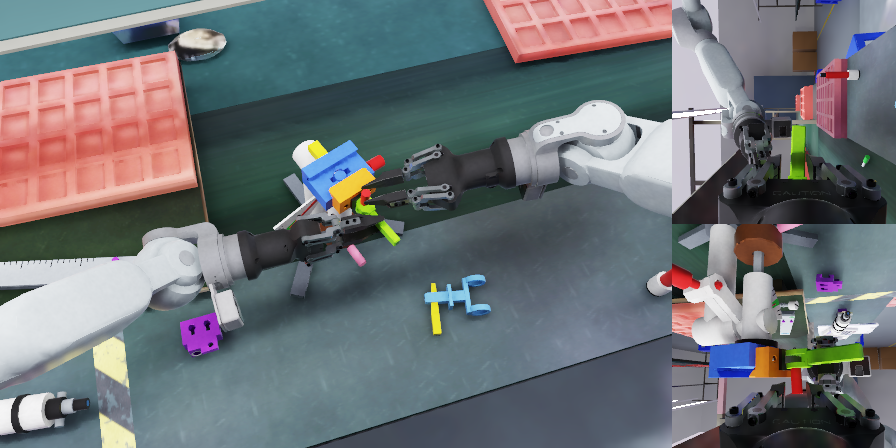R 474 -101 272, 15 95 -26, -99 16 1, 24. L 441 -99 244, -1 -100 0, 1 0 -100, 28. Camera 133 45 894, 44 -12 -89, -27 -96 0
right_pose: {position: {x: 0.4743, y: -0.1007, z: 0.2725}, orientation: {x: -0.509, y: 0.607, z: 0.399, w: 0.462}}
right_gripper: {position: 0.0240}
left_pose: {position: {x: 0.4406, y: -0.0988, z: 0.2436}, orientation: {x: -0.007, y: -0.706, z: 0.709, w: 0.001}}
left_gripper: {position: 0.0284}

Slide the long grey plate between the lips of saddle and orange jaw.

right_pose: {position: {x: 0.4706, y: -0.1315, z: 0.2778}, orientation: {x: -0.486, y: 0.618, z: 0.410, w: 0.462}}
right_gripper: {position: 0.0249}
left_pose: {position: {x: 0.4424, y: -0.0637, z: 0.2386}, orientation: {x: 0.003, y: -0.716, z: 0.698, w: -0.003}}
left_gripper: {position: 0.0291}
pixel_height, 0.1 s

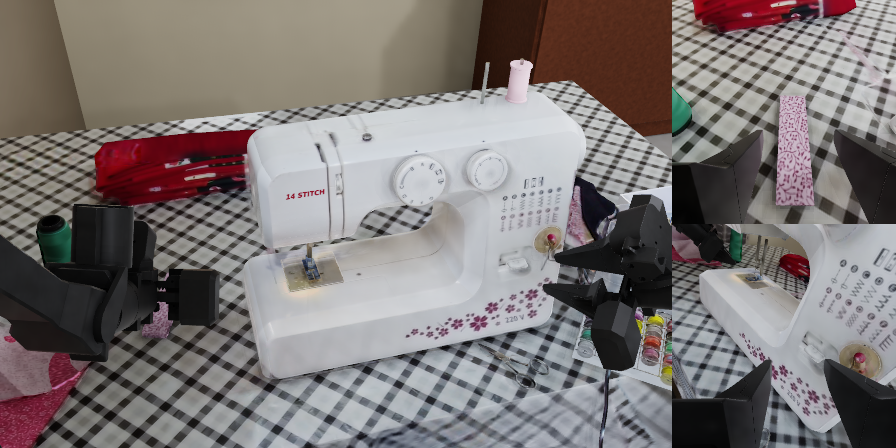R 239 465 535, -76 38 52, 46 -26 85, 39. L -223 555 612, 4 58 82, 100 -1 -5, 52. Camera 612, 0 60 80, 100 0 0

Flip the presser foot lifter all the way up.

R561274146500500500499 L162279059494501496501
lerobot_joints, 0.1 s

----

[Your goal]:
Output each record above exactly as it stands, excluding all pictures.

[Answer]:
R 474 -101 272, 15 95 -26, -99 16 1, 24. L 441 -99 244, -1 -100 0, 1 0 -100, 28. Camera 133 45 894, 44 -12 -89, -27 -96 0
right_pose: {position: {x: 0.4743, y: -0.1007, z: 0.2725}, orientation: {x: -0.509, y: 0.607, z: 0.399, w: 0.462}}
right_gripper: {position: 0.0240}
left_pose: {position: {x: 0.4406, y: -0.0988, z: 0.2436}, orientation: {x: -0.007, y: -0.706, z: 0.709, w: 0.001}}
left_gripper: {position: 0.0284}

Slide the long grey plate between the lips of saddle and orange jaw.

right_pose: {position: {x: 0.4706, y: -0.1315, z: 0.2778}, orientation: {x: -0.486, y: 0.618, z: 0.410, w: 0.462}}
right_gripper: {position: 0.0249}
left_pose: {position: {x: 0.4424, y: -0.0637, z: 0.2386}, orientation: {x: 0.003, y: -0.716, z: 0.698, w: -0.003}}
left_gripper: {position: 0.0291}
pixel_height, 0.1 s

R 239 465 535, -76 38 52, 46 -26 85, 39. L -223 555 612, 4 58 82, 100 -1 -5, 52. Camera 612, 0 60 80, 100 0 0

Flip the presser foot lifter all the way up.

R561274146500500500499 L162279059494501496501
lerobot_joints, 0.1 s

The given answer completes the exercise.